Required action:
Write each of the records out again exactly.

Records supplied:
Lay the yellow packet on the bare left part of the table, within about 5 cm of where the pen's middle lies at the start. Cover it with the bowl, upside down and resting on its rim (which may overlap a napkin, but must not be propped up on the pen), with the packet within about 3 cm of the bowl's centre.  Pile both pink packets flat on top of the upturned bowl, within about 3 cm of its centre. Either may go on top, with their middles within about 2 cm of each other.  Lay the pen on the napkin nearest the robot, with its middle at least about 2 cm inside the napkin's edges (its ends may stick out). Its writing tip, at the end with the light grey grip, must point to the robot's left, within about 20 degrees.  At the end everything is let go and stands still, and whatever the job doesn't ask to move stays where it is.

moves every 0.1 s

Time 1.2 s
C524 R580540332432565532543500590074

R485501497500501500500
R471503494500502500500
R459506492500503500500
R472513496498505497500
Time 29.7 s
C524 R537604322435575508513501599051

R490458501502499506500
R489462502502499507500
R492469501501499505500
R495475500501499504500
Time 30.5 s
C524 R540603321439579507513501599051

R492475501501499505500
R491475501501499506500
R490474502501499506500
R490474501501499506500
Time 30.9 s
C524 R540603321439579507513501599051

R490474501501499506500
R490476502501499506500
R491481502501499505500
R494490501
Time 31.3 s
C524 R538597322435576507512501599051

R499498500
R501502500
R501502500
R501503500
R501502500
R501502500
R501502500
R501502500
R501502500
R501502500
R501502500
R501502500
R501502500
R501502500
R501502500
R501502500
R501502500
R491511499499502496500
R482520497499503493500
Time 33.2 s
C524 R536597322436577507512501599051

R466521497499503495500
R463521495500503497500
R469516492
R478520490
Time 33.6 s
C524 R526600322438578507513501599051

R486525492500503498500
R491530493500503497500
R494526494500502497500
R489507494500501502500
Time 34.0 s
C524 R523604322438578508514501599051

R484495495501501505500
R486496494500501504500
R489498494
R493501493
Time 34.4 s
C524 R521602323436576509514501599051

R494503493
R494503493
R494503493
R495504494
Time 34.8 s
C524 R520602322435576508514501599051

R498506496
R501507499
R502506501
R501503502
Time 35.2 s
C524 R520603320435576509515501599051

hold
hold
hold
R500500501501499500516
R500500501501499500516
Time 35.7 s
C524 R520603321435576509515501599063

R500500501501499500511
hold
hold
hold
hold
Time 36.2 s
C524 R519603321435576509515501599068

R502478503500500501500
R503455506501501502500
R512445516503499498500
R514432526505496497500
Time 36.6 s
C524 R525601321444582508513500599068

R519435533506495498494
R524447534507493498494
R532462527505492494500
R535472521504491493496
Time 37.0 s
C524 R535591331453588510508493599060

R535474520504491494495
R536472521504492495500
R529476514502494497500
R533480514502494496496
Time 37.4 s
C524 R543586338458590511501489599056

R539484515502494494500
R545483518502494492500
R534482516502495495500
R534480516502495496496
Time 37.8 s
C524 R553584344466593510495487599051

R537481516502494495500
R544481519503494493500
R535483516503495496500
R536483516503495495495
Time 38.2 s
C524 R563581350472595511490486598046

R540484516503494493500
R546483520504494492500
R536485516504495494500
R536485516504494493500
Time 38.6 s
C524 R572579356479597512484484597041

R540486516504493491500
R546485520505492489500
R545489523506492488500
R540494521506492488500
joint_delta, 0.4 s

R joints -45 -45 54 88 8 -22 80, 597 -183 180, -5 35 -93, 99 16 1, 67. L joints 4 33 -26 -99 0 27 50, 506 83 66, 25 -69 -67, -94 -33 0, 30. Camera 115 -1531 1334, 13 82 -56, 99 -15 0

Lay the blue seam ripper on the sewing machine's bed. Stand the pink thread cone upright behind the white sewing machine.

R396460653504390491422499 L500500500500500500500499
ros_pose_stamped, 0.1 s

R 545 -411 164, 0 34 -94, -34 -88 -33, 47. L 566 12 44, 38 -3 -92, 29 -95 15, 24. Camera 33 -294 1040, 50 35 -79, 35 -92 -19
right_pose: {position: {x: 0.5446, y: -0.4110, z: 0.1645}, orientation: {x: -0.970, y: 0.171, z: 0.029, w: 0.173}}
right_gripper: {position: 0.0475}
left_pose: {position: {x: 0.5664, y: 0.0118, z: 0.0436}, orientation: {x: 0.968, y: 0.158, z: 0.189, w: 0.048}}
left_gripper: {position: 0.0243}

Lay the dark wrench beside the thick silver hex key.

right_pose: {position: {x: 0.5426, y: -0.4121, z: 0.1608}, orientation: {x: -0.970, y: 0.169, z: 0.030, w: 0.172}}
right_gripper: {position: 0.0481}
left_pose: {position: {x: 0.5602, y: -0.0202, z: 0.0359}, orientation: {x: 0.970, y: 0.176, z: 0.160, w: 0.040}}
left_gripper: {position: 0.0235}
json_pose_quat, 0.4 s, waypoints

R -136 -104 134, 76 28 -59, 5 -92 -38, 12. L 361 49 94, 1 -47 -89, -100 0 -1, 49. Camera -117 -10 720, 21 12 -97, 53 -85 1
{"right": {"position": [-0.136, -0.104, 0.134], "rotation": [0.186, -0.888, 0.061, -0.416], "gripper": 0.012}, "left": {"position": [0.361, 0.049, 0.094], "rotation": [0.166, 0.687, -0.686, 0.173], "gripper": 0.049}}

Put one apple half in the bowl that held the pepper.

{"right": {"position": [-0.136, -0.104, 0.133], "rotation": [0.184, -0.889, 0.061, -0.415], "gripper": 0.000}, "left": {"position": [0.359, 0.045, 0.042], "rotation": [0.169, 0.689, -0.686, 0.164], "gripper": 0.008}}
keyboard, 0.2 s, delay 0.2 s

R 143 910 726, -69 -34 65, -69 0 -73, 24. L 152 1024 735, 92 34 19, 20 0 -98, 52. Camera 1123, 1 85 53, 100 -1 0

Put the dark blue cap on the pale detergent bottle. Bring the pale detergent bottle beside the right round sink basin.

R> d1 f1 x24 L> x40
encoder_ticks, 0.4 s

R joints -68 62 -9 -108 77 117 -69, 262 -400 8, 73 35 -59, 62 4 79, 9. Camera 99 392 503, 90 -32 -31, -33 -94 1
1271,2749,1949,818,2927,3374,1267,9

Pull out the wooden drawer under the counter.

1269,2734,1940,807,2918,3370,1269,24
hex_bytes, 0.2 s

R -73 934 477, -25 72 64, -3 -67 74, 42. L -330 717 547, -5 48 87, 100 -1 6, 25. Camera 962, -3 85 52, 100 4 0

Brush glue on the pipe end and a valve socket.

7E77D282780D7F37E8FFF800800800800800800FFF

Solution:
Lay the yellow packet on the bare left part of the table, within about 5 cm of where the pen's middle lies at the start. Cover it with the bowl, upside down and resting on its rim (which may overlap a napkin, but must not be propped up on the pen), with the packet within about 3 cm of the bowl's centre.  Pile both pink packets flat on top of the upturned bowl, within about 3 cm of its centre. Either may go on top, with their middles within about 2 cm of each other.  Lay the pen on the napkin nearest the robot, with its middle at least about 2 cm inside the napkin's edges (its ends may stick out). Its writing tip, at the end with the light grey grip, must point to the robot's left, within about 20 degrees.  At the end everything is let go and stands still, and whatever the job doesn't ask to move stays where it is.

moves every 0.1 s

Time 1.2 s
C524 R580540332432565532543500590074

R485501497500501500500
R471503494500502500500
R459506492500503500500
R472513496498505497500
Time 29.7 s
C524 R537604322435575508513501599051

R490458501502499506500
R489462502502499507500
R492469501501499505500
R495475500501499504500
Time 30.5 s
C524 R540603321439579507513501599051

R492475501501499505500
R491475501501499506500
R490474502501499506500
R490474501501499506500
Time 30.9 s
C524 R540603321439579507513501599051

R490474501501499506500
R490476502501499506500
R491481502501499505500
R494490501
Time 31.3 s
C524 R538597322435576507512501599051

R499498500
R501502500
R501502500
R501503500
R501502500
R501502500
R501502500
R501502500
R501502500
R501502500
R501502500
R501502500
R501502500
R501502500
R501502500
R501502500
R501502500
R491511499499502496500
R482520497499503493500
Time 33.2 s
C524 R536597322436577507512501599051

R466521497499503495500
R463521495500503497500
R469516492
R478520490
Time 33.6 s
C524 R526600322438578507513501599051

R486525492500503498500
R491530493500503497500
R494526494500502497500
R489507494500501502500
Time 34.0 s
C524 R523604322438578508514501599051

R484495495501501505500
R486496494500501504500
R489498494
R493501493
Time 34.4 s
C524 R521602323436576509514501599051

R494503493
R494503493
R494503493
R495504494
Time 34.8 s
C524 R520602322435576508514501599051

R498506496
R501507499
R502506501
R501503502
Time 35.2 s
C524 R520603320435576509515501599051

hold
hold
hold
R500500501501499500516
R500500501501499500516
Time 35.7 s
C524 R520603321435576509515501599063

R500500501501499500511
hold
hold
hold
hold
Time 36.2 s
C524 R519603321435576509515501599068

R502478503500500501500
R503455506501501502500
R512445516503499498500
R514432526505496497500
Time 36.6 s
C524 R525601321444582508513500599068

R519435533506495498494
R524447534507493498494
R532462527505492494500
R535472521504491493496
Time 37.0 s
C524 R535591331453588510508493599060

R535474520504491494495
R536472521504492495500
R529476514502494497500
R533480514502494496496
Time 37.4 s
C524 R543586338458590511501489599056

R539484515502494494500
R545483518502494492500
R534482516502495495500
R534480516502495496496
Time 37.8 s
C524 R553584344466593510495487599051

R537481516502494495500
R544481519503494493500
R535483516503495496500
R536483516503495495495
Time 38.2 s
C524 R563581350472595511490486598046

R540484516503494493500
R546483520504494492500
R536485516504495494500
R536485516504494493500
Time 38.6 s
C524 R572579356479597512484484597041

R540486516504493491500
R546485520505492489500
R545489523506492488500
R540494521506492488500
joint_delta, 0.4 s

R joints -45 -45 54 88 8 -22 80, 597 -183 180, -5 35 -93, 99 16 1, 67. L joints 4 33 -26 -99 0 27 50, 506 83 66, 25 -69 -67, -94 -33 0, 30. Camera 115 -1531 1334, 13 82 -56, 99 -15 0

Lay the blue seam ripper on the sewing machine's bed. Stand the pink thread cone upright behind the white sewing machine.

R396460653504390491422499 L500500500500500500500499
ros_pose_stamped, 0.1 s

R 545 -411 164, 0 34 -94, -34 -88 -33, 47. L 566 12 44, 38 -3 -92, 29 -95 15, 24. Camera 33 -294 1040, 50 35 -79, 35 -92 -19
right_pose: {position: {x: 0.5446, y: -0.4110, z: 0.1645}, orientation: {x: -0.970, y: 0.171, z: 0.029, w: 0.173}}
right_gripper: {position: 0.0475}
left_pose: {position: {x: 0.5664, y: 0.0118, z: 0.0436}, orientation: {x: 0.968, y: 0.158, z: 0.189, w: 0.048}}
left_gripper: {position: 0.0243}

Lay the dark wrench beside the thick silver hex key.

right_pose: {position: {x: 0.5426, y: -0.4121, z: 0.1608}, orientation: {x: -0.970, y: 0.169, z: 0.030, w: 0.172}}
right_gripper: {position: 0.0481}
left_pose: {position: {x: 0.5602, y: -0.0202, z: 0.0359}, orientation: {x: 0.970, y: 0.176, z: 0.160, w: 0.040}}
left_gripper: {position: 0.0235}
json_pose_quat, 0.4 s, waypoints

R -136 -104 134, 76 28 -59, 5 -92 -38, 12. L 361 49 94, 1 -47 -89, -100 0 -1, 49. Camera -117 -10 720, 21 12 -97, 53 -85 1
{"right": {"position": [-0.136, -0.104, 0.134], "rotation": [0.186, -0.888, 0.061, -0.416], "gripper": 0.012}, "left": {"position": [0.361, 0.049, 0.094], "rotation": [0.166, 0.687, -0.686, 0.173], "gripper": 0.049}}

Put one apple half in the bowl that held the pepper.

{"right": {"position": [-0.136, -0.104, 0.133], "rotation": [0.184, -0.889, 0.061, -0.415], "gripper": 0.000}, "left": {"position": [0.359, 0.045, 0.042], "rotation": [0.169, 0.689, -0.686, 0.164], "gripper": 0.008}}
keyboard, 0.2 s, delay 0.2 s

R 143 910 726, -69 -34 65, -69 0 -73, 24. L 152 1024 735, 92 34 19, 20 0 -98, 52. Camera 1123, 1 85 53, 100 -1 0

Put the dark blue cap on the pale detergent bottle. Bring the pale detergent bottle beside the right round sink basin.

R> d1 f1 x24 L> x40
encoder_ticks, 0.4 s

R joints -68 62 -9 -108 77 117 -69, 262 -400 8, 73 35 -59, 62 4 79, 9. Camera 99 392 503, 90 -32 -31, -33 -94 1
1271,2749,1949,818,2927,3374,1267,9

Pull out the wooden drawer under the counter.

1269,2734,1940,807,2918,3370,1269,24
hex_bytes, 0.2 s

R -73 934 477, -25 72 64, -3 -67 74, 42. L -330 717 547, -5 48 87, 100 -1 6, 25. Camera 962, -3 85 52, 100 4 0

Brush glue on the pipe end and a valve socket.

7E77D282780D7F37E8FFF800800800800800800FFF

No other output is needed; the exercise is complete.